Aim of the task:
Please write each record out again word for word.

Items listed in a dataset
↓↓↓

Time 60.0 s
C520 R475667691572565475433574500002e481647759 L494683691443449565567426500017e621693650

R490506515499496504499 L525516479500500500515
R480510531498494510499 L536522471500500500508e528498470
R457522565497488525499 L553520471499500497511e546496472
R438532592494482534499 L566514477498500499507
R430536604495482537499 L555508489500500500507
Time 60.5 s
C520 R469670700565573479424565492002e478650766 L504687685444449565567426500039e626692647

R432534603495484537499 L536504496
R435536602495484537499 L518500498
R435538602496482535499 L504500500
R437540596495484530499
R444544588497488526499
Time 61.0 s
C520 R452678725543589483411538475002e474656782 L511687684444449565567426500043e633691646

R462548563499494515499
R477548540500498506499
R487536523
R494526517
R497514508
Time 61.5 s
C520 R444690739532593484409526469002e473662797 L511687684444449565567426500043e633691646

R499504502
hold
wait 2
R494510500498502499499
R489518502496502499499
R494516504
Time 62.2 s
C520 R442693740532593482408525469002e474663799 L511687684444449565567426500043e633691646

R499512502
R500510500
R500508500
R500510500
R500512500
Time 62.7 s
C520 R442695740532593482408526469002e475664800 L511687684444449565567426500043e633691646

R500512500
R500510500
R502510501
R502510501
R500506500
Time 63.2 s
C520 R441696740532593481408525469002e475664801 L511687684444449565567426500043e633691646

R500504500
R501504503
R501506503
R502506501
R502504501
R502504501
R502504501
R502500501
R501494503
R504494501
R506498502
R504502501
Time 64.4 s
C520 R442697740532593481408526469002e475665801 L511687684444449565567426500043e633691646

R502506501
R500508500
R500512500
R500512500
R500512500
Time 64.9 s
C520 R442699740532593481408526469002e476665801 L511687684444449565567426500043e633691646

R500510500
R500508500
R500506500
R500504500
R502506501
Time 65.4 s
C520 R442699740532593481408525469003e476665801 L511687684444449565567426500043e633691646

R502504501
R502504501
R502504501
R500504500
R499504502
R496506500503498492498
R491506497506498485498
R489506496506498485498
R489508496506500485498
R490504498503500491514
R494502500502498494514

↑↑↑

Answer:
Time 60.0 s
C520 R475667691572565475433574500002e481647759 L494683691443449565567426500017e621693650

R490506515499496504499 L525516479500500500515
R480510531498494510499 L536522471500500500508e528498470
R457522565497488525499 L553520471499500497511e546496472
R438532592494482534499 L566514477498500499507
R430536604495482537499 L555508489500500500507
Time 60.5 s
C520 R469670700565573479424565492002e478650766 L504687685444449565567426500039e626692647

R432534603495484537499 L536504496
R435536602495484537499 L518500498
R435538602496482535499 L504500500
R437540596495484530499
R444544588497488526499
Time 61.0 s
C520 R452678725543589483411538475002e474656782 L511687684444449565567426500043e633691646

R462548563499494515499
R477548540500498506499
R487536523
R494526517
R497514508
Time 61.5 s
C520 R444690739532593484409526469002e473662797 L511687684444449565567426500043e633691646

R499504502
hold
wait 2
R494510500498502499499
R489518502496502499499
R494516504
Time 62.2 s
C520 R442693740532593482408525469002e474663799 L511687684444449565567426500043e633691646

R499512502
R500510500
R500508500
R500510500
R500512500
Time 62.7 s
C520 R442695740532593482408526469002e475664800 L511687684444449565567426500043e633691646

R500512500
R500510500
R502510501
R502510501
R500506500
Time 63.2 s
C520 R441696740532593481408525469002e475664801 L511687684444449565567426500043e633691646

R500504500
R501504503
R501506503
R502506501
R502504501
R502504501
R502504501
R502500501
R501494503
R504494501
R506498502
R504502501
Time 64.4 s
C520 R442697740532593481408526469002e475665801 L511687684444449565567426500043e633691646

R502506501
R500508500
R500512500
R500512500
R500512500
Time 64.9 s
C520 R442699740532593481408526469002e476665801 L511687684444449565567426500043e633691646

R500510500
R500508500
R500506500
R500504500
R502506501
Time 65.4 s
C520 R442699740532593481408525469003e476665801 L511687684444449565567426500043e633691646

R502504501
R502504501
R502504501
R500504500
R499504502
R496506500503498492498
R491506497506498485498
R489506496506498485498
R489508496506500485498
R490504498503500491514
R494502500502498494514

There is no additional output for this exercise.